When I held Ember the next time I nursed her. She latched on right away and I felt amazed that this little thing, just in my belly, was now nuzzled into my chest drinking away.
So much more happened during our hospital stay. We had the best hospital experience out of four births. We usually hate the hospital and can’t wait to leave but this time we were so impressed with the way everything was done and how wonderful everyone was that we were sad to go.
Not really sad to go because we could’ve stayed another day if we wanted, but sad that such a special, special time was over.
I don’t think that I’ll ever forget what a perfect experience Ember’s birth was!
We didn’t take a ton of pictures. Allan took most of these! I was surprised and touched that he took all the ones he did. He even took pictures of me nursing Ember the day after she was born (not posting those!) that are so special to me 🙂
They had just started the pitocin a half hour before. No pain yet!
The contractions had just picked up.
Self timer picture.
Things were getting painful.

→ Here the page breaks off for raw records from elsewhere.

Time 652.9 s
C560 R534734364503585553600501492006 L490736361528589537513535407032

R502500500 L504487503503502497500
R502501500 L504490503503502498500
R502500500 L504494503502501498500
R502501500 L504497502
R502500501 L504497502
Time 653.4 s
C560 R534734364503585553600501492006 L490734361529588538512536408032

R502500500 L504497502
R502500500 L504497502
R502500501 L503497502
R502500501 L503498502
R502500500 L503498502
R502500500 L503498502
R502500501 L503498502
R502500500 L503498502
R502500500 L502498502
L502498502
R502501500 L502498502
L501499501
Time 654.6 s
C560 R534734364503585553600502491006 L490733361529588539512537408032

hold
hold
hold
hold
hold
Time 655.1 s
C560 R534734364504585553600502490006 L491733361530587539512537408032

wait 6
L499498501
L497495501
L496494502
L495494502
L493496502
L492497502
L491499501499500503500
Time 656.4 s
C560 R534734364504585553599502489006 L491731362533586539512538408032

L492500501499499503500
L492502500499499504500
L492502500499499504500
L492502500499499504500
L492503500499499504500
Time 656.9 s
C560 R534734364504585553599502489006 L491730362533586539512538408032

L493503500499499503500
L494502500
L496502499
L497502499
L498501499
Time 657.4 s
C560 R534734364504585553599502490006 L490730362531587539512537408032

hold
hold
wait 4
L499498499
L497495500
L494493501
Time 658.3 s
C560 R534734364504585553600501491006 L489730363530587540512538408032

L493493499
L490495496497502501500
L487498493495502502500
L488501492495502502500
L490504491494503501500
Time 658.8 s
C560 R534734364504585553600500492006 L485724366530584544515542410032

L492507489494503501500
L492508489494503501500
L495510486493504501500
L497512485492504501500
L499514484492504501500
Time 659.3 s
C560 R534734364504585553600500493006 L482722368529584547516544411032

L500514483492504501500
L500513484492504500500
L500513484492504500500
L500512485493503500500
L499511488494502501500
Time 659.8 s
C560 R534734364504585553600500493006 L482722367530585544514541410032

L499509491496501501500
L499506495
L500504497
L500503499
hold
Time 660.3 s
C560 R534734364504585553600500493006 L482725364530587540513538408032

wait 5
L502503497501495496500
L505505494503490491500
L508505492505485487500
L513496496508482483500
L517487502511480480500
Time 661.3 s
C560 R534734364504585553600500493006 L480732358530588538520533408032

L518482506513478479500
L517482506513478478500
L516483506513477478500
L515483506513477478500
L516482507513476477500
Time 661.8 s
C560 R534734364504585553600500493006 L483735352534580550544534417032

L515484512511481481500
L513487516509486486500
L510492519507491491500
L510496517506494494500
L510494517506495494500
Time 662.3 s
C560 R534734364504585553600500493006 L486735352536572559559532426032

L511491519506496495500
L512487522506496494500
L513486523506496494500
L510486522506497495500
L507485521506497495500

I think this was just before I called the nurse in to check me.
Aaaand.. there she is!
Not crying or whimpering at all! Such a calm baby.
Me, Ember and my awesome doctor!
The nurses asked if they could take a picture of the three of us. Of course!
The first night in our recovery room.
Getting ready to go home Tuesday afternoon.
Allan took this from the car 🙂
We stopped at Barro’s pizza to pick up dinner and I took a couple pictures of Ember’s first car ride.
It was his idea to grab pizza. Oh boy did I like that idea!